The FTC sued them in August 2022. On February 27, 2026, that case settled. Kochava is now banned from selling sensitive location data and required to destroy the data it already collected.
Data brokers are companies that collect information about people from dozens of sources (apps on your phone, loyalty programs, location services, online activity), package it, and sell it. Advertisers, insurance companies, law enforcement, political campaigns are all customers. The people whose data is being sold almost never know any of this is happening. Kochava’s product included location data granular enough to show whether a specific device had visited an abortion clinic, a domestic violence shelter, or an addiction rehab center. In states where abortion access is restricted or criminalized, that data isn’t just invasive. It’s potentially dangerous.
This isn’t a one-off enforcement action. In December 2024, the FTC settled with Mobilewalla and Gravy Analytics, two other data brokers selling sensitive location data. Same category of violation. Kochava is the third case in roughly 14 months. That’s an enforcement posture, not just occasional action.
The destruction requirement is notable. In most privacy enforcement contexts, companies pay fines and change practices going forward. The data that’s already out there stays out there. This settlement goes further: the historical records of who visited what clinic have to go. Whether that’s fully verifiable is a different question, but the legal obligation exists. That’s more than consumers have had in most comparable situations.

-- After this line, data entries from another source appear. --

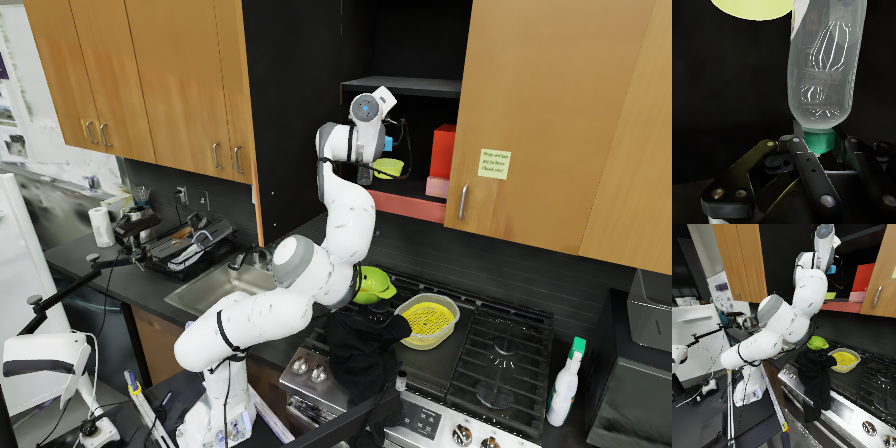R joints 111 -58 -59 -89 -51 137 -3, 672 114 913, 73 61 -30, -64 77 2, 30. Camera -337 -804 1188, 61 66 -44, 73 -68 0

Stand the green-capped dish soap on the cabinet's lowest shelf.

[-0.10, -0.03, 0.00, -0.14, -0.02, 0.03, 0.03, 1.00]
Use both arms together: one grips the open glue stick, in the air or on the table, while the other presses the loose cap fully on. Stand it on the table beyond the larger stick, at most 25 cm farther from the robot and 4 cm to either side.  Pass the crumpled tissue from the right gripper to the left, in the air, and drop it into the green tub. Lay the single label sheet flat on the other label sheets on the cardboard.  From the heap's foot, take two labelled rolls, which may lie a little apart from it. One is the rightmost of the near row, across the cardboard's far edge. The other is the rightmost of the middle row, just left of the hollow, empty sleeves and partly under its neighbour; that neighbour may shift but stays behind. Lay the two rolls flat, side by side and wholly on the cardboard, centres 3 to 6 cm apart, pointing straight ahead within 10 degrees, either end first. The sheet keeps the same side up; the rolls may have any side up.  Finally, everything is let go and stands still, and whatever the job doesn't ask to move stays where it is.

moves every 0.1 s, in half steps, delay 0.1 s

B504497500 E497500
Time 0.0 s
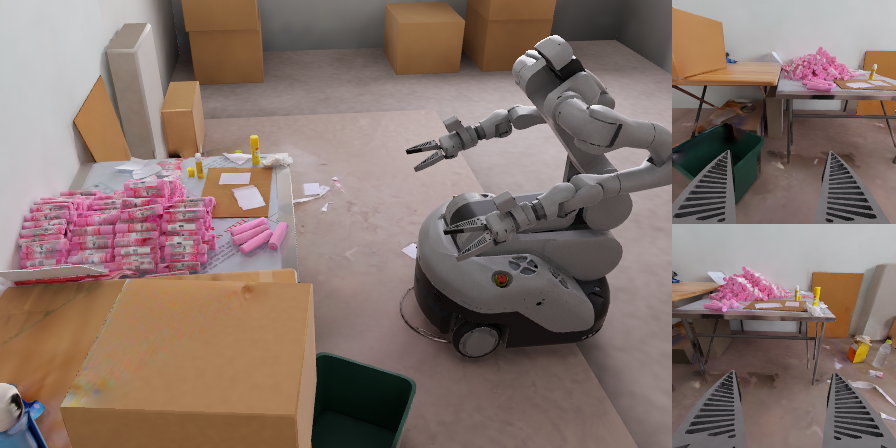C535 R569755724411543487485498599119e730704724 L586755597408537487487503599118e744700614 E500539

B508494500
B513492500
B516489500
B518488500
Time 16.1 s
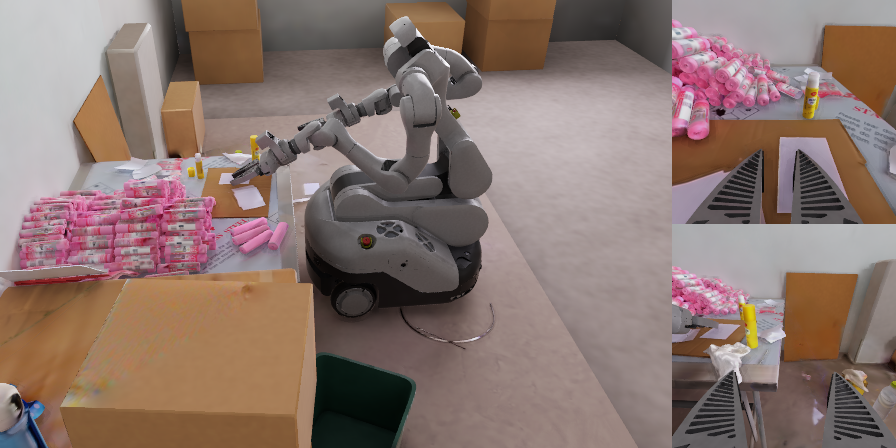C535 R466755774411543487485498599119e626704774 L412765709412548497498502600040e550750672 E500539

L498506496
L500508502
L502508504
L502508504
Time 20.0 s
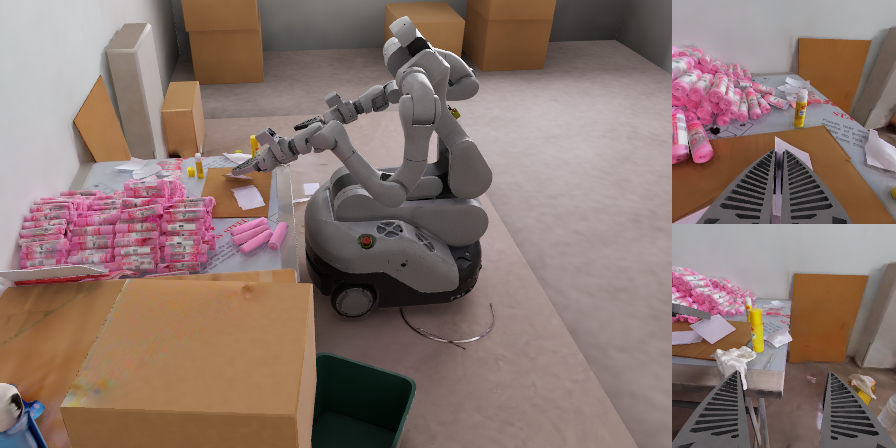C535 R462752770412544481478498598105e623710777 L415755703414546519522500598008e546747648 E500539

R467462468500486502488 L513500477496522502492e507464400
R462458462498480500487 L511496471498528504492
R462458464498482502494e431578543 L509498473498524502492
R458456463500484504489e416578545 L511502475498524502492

On the state level, California launched the DROP platform in 2026, a mechanism from the DELETE Act that lets California residents submit a single deletion request to multiple data brokers simultaneously. Before this, opting out meant finding each broker individually, one at a time, across hundreds of companies. Most people gave up. This removes that friction on purpose.
The data broker market hasn’t been fixed. But the legal landscape is shifting, and enforcement cases like Kochava put the whole thing in public record. When people know this market exists, they get angry. That feedback loop is how this gets better over time.